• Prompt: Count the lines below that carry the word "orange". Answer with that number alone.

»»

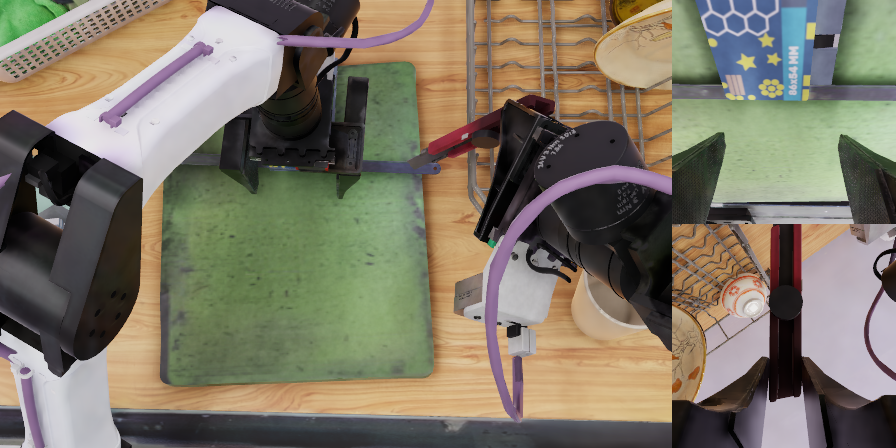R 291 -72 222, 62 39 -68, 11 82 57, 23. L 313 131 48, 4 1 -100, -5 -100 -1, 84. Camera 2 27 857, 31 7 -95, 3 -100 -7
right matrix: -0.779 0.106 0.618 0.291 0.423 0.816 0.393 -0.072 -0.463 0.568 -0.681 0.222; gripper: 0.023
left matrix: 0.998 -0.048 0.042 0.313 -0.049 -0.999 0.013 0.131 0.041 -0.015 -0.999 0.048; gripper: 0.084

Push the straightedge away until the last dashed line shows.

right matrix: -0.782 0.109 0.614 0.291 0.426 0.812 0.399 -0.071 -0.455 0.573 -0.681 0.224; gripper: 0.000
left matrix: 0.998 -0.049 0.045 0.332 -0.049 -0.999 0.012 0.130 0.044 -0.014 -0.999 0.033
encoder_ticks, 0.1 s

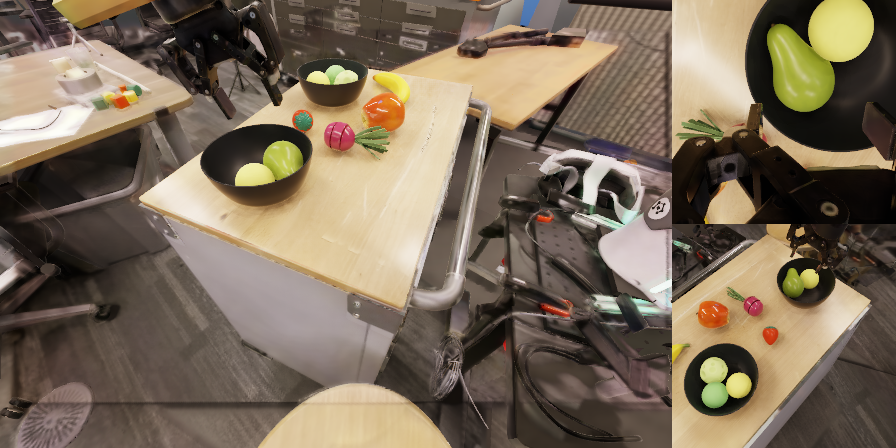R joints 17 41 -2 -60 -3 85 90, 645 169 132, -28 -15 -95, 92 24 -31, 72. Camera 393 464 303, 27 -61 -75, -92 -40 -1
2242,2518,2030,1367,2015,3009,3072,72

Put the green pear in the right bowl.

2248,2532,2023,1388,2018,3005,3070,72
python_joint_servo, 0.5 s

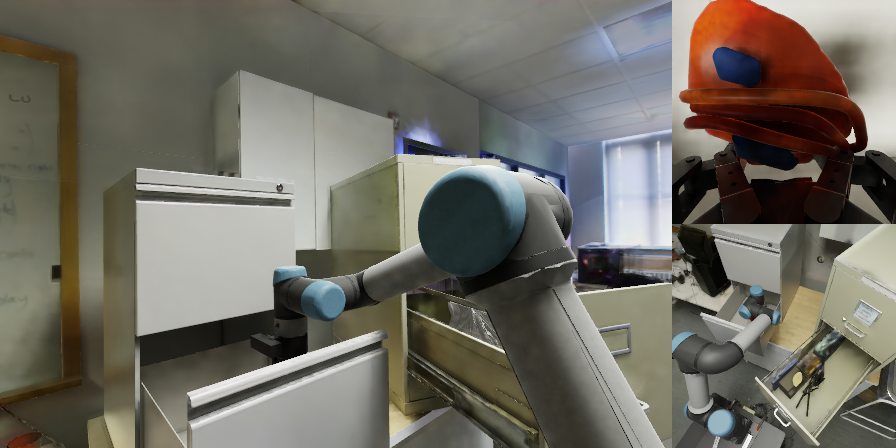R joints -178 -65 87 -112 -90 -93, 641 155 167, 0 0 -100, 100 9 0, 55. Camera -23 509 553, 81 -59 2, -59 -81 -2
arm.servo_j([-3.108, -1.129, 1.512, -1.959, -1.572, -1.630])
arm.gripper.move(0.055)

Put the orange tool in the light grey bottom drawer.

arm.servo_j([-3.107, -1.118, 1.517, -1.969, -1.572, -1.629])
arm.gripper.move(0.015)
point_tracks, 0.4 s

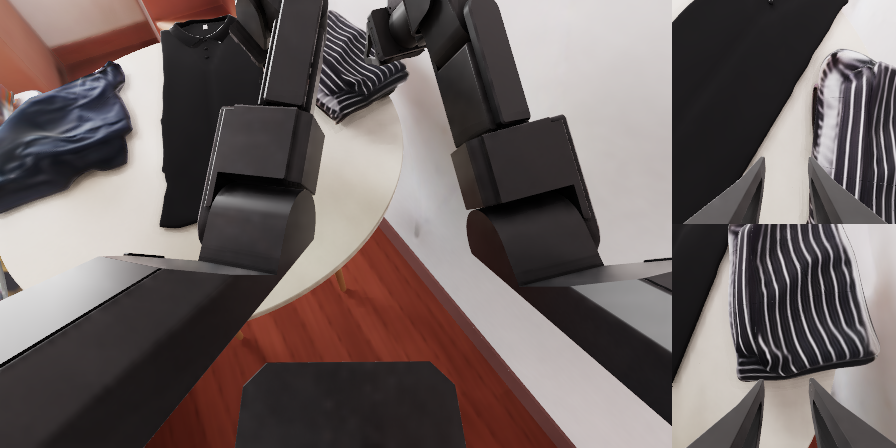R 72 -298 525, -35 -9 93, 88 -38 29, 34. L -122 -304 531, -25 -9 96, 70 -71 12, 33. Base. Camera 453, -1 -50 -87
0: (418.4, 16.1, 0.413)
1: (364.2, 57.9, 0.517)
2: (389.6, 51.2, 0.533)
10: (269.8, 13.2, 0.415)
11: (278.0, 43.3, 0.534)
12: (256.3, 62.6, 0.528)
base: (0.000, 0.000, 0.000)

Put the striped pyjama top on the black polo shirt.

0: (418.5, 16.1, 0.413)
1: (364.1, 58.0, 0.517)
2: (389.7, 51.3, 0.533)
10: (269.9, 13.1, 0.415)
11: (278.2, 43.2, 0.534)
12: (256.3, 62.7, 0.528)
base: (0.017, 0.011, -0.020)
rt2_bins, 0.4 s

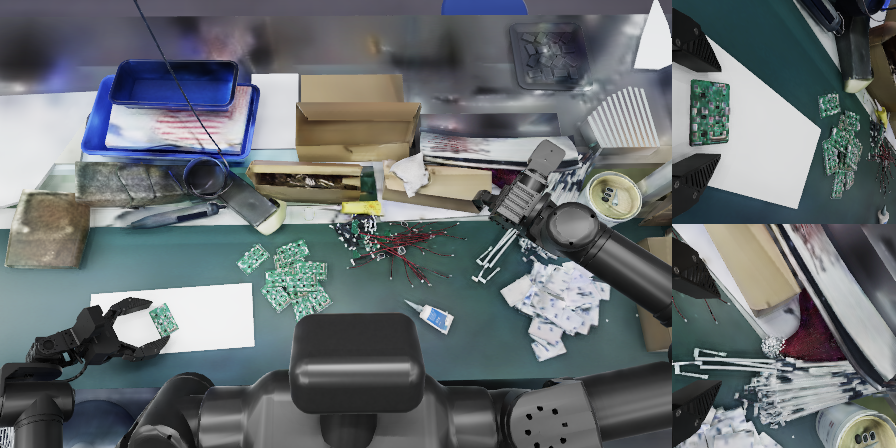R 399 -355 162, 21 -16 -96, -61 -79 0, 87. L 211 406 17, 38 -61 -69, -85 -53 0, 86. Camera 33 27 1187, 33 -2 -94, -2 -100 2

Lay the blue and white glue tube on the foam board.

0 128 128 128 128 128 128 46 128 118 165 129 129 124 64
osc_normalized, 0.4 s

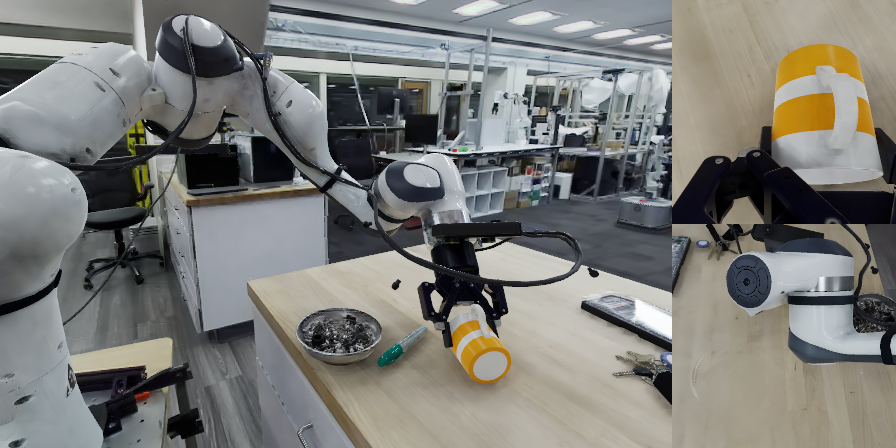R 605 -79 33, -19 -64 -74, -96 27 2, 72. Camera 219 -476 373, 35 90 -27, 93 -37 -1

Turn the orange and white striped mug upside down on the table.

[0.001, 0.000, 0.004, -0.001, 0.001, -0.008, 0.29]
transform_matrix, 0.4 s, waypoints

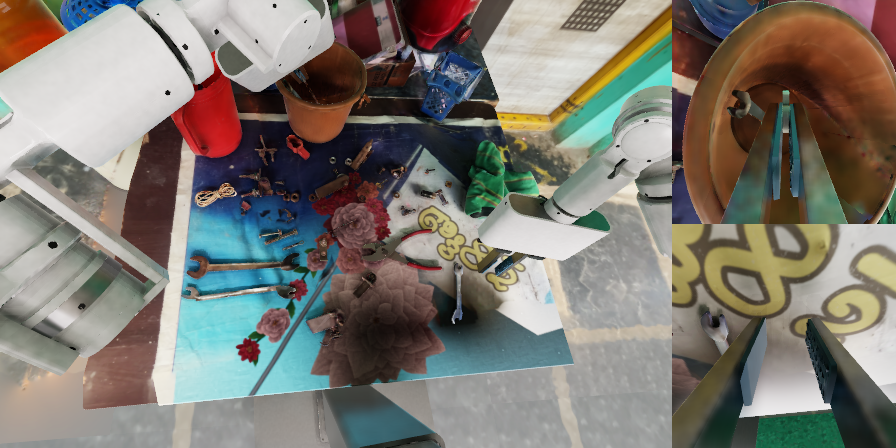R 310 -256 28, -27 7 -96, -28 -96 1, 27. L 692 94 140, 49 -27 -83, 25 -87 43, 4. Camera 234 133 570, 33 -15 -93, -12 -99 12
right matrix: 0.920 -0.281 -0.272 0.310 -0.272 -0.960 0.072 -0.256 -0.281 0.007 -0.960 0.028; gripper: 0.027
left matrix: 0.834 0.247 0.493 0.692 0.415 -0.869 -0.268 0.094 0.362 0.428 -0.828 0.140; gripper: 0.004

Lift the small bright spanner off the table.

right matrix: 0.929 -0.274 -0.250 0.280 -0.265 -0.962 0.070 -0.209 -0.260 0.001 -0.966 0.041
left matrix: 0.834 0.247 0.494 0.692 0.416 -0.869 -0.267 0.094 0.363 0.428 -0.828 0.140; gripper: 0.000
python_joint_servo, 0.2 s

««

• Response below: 2